Jeśli jesteś artystą komputerowym lub projektantem WWW, albo jeśli wiesz coś na temat zasad działania wyświetlaczy video, prawdopodobnie znasz dobrze tzw. model kolorów RGB, w którym trzy podstawowe kolory światła: czerwony, zielony, oraz niebieski, są mieszane ze sobą w różnych proporcjach, by uzyskać wszystkie pozostałe kolory światła. Prawdopodobnie wiesz także, że aby uzyskać światło białe, musisz zmieszać wszystkie te trzy kolory podstawowe w jednakowych proporcjach, tak jak na ilustracji obok, prawda?
No więc okazuje się, że wcale nie! :-P
W roku 1852 pewien naukowiec o nazwisku Helmholtz przeprowadził wiele eksperymentów ze światłem i kolorami. Eksperymenty te doprowadziły go do bardzo interesujących i pewnie dla wielu z Was niespodziewanych wniosków.
Otóż Helmholtz zauważył, że dowolny inny kolor może uzyskać mieszając nie tylko czerwony, zielony i niebieski – każdy kolor światła można równie dobrze uzyskać ze zmieszania dowolnych innych trzech kolorów!

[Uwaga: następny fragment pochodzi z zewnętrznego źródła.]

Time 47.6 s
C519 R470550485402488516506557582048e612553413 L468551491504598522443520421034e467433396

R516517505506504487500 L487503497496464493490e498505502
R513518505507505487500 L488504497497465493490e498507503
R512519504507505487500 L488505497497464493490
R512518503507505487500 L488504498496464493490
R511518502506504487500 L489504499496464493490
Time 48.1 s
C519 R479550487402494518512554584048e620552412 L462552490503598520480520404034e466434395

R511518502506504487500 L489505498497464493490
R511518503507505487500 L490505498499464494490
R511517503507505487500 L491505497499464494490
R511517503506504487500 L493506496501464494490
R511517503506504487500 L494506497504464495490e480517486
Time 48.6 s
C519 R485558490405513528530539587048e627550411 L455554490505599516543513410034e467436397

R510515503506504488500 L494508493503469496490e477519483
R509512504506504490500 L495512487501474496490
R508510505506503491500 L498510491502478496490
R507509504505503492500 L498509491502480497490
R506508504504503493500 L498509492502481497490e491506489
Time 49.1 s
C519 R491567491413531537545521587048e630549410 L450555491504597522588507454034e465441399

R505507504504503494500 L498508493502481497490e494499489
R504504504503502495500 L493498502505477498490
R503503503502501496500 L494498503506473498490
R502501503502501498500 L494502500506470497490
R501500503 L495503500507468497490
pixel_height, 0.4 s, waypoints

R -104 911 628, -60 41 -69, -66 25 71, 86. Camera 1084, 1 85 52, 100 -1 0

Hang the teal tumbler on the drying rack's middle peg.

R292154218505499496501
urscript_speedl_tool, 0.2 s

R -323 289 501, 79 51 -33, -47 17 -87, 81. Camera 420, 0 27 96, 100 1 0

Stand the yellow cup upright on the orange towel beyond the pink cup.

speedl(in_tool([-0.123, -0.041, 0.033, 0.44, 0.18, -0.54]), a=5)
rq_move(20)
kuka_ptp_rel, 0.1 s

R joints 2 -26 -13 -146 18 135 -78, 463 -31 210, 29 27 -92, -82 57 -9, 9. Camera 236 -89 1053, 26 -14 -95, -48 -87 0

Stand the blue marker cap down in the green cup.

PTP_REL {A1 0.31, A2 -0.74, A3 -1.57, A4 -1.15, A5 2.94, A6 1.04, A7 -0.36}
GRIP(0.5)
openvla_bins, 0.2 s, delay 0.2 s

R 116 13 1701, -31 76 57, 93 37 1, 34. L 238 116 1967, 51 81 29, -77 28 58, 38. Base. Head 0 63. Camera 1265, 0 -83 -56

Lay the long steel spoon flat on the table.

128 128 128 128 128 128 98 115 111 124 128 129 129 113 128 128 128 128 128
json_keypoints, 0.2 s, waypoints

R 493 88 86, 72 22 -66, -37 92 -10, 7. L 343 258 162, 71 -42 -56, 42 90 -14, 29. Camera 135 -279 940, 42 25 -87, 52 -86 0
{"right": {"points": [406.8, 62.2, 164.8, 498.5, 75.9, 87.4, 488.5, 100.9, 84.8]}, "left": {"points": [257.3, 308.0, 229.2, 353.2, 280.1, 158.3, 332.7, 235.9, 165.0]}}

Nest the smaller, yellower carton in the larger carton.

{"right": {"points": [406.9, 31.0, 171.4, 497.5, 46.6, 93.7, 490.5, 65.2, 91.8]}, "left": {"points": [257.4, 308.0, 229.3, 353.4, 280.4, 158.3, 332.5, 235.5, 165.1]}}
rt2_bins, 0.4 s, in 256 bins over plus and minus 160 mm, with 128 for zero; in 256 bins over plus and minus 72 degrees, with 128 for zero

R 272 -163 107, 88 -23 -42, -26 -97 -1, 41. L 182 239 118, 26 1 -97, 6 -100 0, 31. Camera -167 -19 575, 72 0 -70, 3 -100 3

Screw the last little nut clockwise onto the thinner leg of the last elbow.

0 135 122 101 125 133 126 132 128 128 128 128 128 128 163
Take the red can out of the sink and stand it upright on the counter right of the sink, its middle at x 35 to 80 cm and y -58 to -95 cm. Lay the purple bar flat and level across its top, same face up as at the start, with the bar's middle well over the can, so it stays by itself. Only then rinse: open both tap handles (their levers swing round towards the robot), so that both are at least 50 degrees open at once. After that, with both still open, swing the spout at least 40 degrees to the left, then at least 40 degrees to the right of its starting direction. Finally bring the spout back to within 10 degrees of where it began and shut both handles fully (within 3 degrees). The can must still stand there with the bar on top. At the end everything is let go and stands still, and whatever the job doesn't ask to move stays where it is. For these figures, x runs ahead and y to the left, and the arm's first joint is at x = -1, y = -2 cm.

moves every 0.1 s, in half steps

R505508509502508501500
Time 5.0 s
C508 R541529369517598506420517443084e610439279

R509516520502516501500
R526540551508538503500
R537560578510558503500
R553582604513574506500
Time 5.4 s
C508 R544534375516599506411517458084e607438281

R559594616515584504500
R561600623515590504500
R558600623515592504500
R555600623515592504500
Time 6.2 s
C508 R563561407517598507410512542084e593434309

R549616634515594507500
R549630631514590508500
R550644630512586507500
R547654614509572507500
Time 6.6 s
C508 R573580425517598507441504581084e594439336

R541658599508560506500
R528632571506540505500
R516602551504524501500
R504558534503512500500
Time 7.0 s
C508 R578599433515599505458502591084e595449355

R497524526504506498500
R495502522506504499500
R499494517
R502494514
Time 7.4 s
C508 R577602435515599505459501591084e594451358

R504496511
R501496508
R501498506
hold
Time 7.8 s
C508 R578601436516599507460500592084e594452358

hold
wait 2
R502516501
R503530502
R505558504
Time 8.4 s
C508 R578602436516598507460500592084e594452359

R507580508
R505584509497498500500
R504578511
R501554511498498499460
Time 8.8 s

Jest jednak warunek: kolory te muszą być niezależne od siebie nawzajem: czyli żaden z nich nie mógł powstać ze zmieszania dwóch pozostałych. Na przykład możesz zmieszać takie kolory światła, jak: turkusowy, różowy i żółty. Te trzy kolory światła są niezależne od siebie i po zmieszaniu ze sobą również dają światło białe. Możesz to zaobserwować również na powyższym obrazku: można uznać, że centralna biała plamka powstała ze zmieszania światła turkusowego, różowego i żółtego (pomijając chwilowo fakt, że każde z nich samo powstało ze zmieszania dwóch innych).
Okazuje się jednak, że aby uzyskać białe światło, wcale nie potrzebujesz mieszać aż trzech kolorów: wystarczy zmieszać tylko dwa! :-) Warunek jest tylko taki, by te kolory były komplementarne, czyli uzupełniające się nawzajem. Na przykład: żółty i niebieski, albo turkusowy i czerwony. Kolory komplementarne można rozpoznać po tym, że leżą naprzeciw siebie w kole barw. Kilka kombinacji takich kolorów przedstawia poniższa ilustracja:
Więc dlaczego zawsze mówiono nam, i mówi się nadal (wręcz powtarza, jak hipnotyzer!), że potrzebne są trzy kolory, i że muszą to być akurat te trzy: czerwony, zielony i niebieski? Dlaczego ani słowem nie wspomina się o eksperymentach Helmholtza? ;-P
Odkrycia Helmholtza mogą dać nam nowy wgląd i nowe zrozumienie teorii kolorów i postrzegania ich przez człowieka, więc moim zdaniem powinniśmy przyjrzeć się im uważniej, niż robimy to dotychczas. Może białe światło niekoniecznie jest mieszaniną wszystkich częstotliwości, lecz jest w jakiś sposób powiązane z polaryzacją fali elektromagnetycznej (kierunkiem jej drgania), lub czymś w tym rodzaju? (Nie mówię, że tak właśnie jest, ale chcę Cię skłonić do myślenia ;-)).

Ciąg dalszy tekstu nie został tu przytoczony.